Terecht wordt dan ook in een artikel in Trouw door historicus Siebe Tissen opgemerkt:
”Ja, hij was een meedogenloze vechter in zeeslagen, zegt Thissen. Maar hij was bijvoorbeeld niet betrokken bij handel in slaven. Hij overleed in 1629, enkele jaren voor de slavenhandel opbloeide” [16]
Dat klopt.
Ik heb het nog eens nagetrokken [onder andere op Wikipedia]
Piet Hein overleed in 1629 [17], terwijl de WIC [West Indische Compagnie, waarbij Piet Hein dus in dienst was] , terwijl in 1637 het Portugese slavenbolwerk St George d’Elmina veroverd werd, waarna [Nederland had al een flink deel van Portugees Brazilie veroverd] de ellende van de slavenhandel kon beginnen. [18]
Maar dat betekent nadrukkelijk NIET, dat Piet Hein geen blaam trof!
Immers, in dienst van de WIC [die zich aanvankelijk voornamelijk toelegde op kaapvaart, piraterij tegen de Spanjaarden, met wie de Republiek der Verenigde Nederlanden nog in oorlog was] [19], met als bedoeling de Spaanse [en Portugese] handel te frustreren en hun Zuid Amerikaanse veroveringen in te pikken.

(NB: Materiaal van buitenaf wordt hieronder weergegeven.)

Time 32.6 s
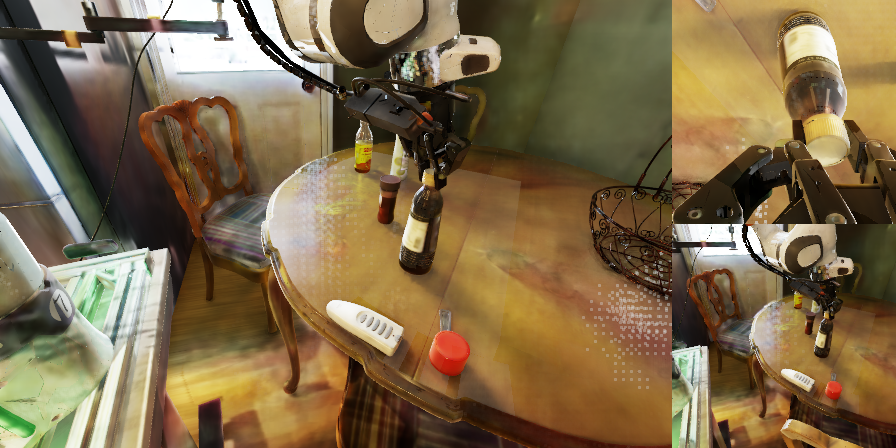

En welke ”handel” bedreven de Spanjaarden en Portugezen naast het uitbuiten en bestelen van de onderworpen Indiaanse volkeren?
Juist, slavenhandel.
En zo’n verovering van de ”Zilvervloot” betekende grote inkomsten voor de Republiek [vanaf nu Nederland te noemen], waarmee weer de oorlog tegen Spanje en de op te zetten ”handel” kon worden gefinancierd. [20]
En dat zou Piet Hein niet door hebben gehad?
Terecht merkt Wikipedia op
”Feit blijft wel dat hij medeverantwoordelijk is geweest voor de grondlegging van de Republiek als een koloniale macht.” [21]
In die tijd en die termen:
Een handels en plundermacht, waarbij slavenhandel een rol zou spelen.
Vreemd dan, dat iemand, die ”medelijden voelde voor de tot slaaf gemaakte Afrikanen” [22], zo’n aparte keuze maakte, door voor de WIC te werken.
Grappig was ook, wat ik las over Hein’s zogenaamde ”begaanheid” met de Indianen in Zuid-Amerika:
Ik citeer ik wederom uit het artikel in Trouw, waar onder andere historicus Thissen aan het woord is:
”Ja, hij was een meedogenloze vechter in zeeslagen, zegt Thissen. Maar hij was bijvoorbeeld niet betrokken bij handel in slaven. Hij overleed in 1629, enkele jaren voor de slavenhandel opbloeide. En Hein heeft in brieven zelfs zijn medeleven betoond met de behandeling van tot slaaf gemaakte indianen in de Mexicaanse zilvermijnen. Op de plaquette zou daaruit geciteerd worden: ‘Is het een wonder dat de indiaan zijn leed op ons wil wreken?” [23]
Die Hein uitspraak klopt zeker.
Maar zijn zogenaamd ”medeleven” met de beroofde en uitgebuite Indiaan was nogal goedkoop, niet?
Want ondertussen had hij WEL in opdracht van Nederland de ”Zilvervloot” van de Indianen gestolen
bezittingen, op de Spanjaarden [eveneens dieven en uitbuiters] buitgemaakt en wie kreeg het in handen?
Die Indianen, met wie Hein zo meeleefde?
Of de koloniale uitbuiter, Nederland?
Het antwoord kent u, het is in bovenstaande reeds gegeven.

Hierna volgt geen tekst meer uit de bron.